The main limitation of the study is the limited number of patients in the different subgroups, such as those with T1D and CD or with T1D and hypothyroidism, due to the real-world prevalence of these conditions in the pediatric population. Likewise, the genetic analysis included a limited set of variants and did not cover all the variants described in the previous literature. Another limitation is that we did not analyze the association of these variants with the presence of ZnT8 autoantibodies. Another possible limitation is that some low-prevalence variants may not be identified in a sufficient number of patients to achieve statistically significant results. To address this challenge, our group continues to increase the sample size. In addition, we emphasize the need to conduct multicenter studies with greater statistical power to conclusively confirm our results.

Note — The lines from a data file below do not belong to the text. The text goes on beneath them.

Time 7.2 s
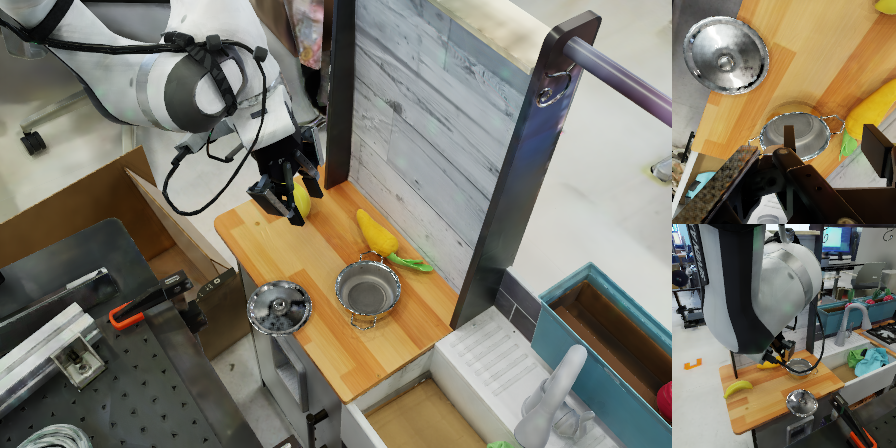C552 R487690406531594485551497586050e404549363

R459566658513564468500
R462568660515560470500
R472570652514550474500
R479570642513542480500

It is worth noting that identifying the genes where risk variants occur can help tailor the most appropriate therapy to each patient's profile, including risk estimation formulas.26–28 Thus, patients who carry risk variants in PTPN22, CD226 and CTLA4 could benefit from drugs modulating T-cell costimulation.10 Similarly, there is interest in therapies for induction of antigen-specific tolerance in patients with risk variants in PTPN22 and CTLA4, due to their propensity to develop IAA and GADA, respectively, in the early stages of T1D.15

Although the identified non-HLA variants are promising as biomarkers, their individual clinical utility remains limited and requires validation in independent, multicenter cohorts.

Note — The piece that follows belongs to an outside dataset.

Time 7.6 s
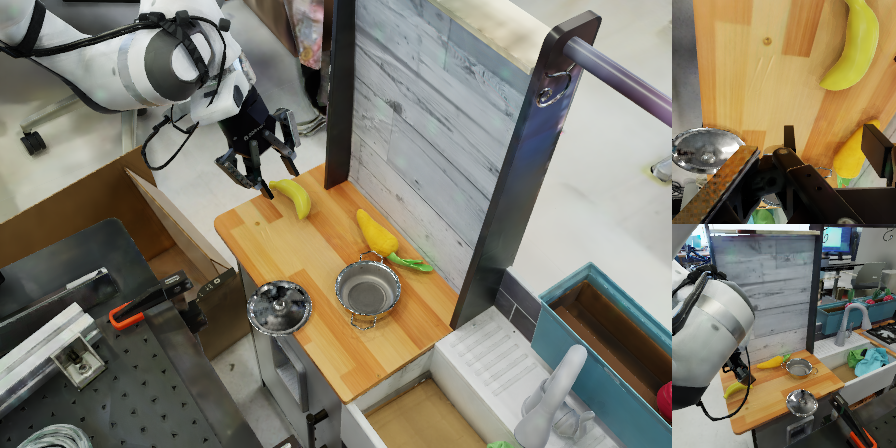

The observed overrepresentation in pediatric patients with T1D of some of the analyzed risk variants for T1D in the PTPN22, CD226 and INS genes support the polygenic nature of the disease and suggest potential therapeutic targets that may modulate the autoimmune process.

The observed association between certain non-HLA risk variants and specific clinical and autoimmune profiles, as well as the age of T1D onset, could help identify at-risk patients and guide follow-up and management.

The overrepresentation of some variants (in CD226) in patients with more than one autoimmune disease (T1D and CD) could indicate a distinctive susceptibility profile in a subset of patients.

Future studies should include larger samples and analyze additional non-HLA genetic variants associated with T1D and other autoimmune diseases. It would also be interesting to study the allelic and autoimmune profiles of siblings of patients with T1D, with or without CD, and to analyze HLA class II risk factors in T1D in order to calculate risk scores combining HLA and non-HLA variants and other previously identified clinical and risk profiles. In addition, comparing the variants identified in the minority of patients in whom autoantibodies are not detected with those identified in patients in whom they are detected could contribute information on differences that may explain the progression of the disease.

This study was partially funded with the José Igea 2023 grant.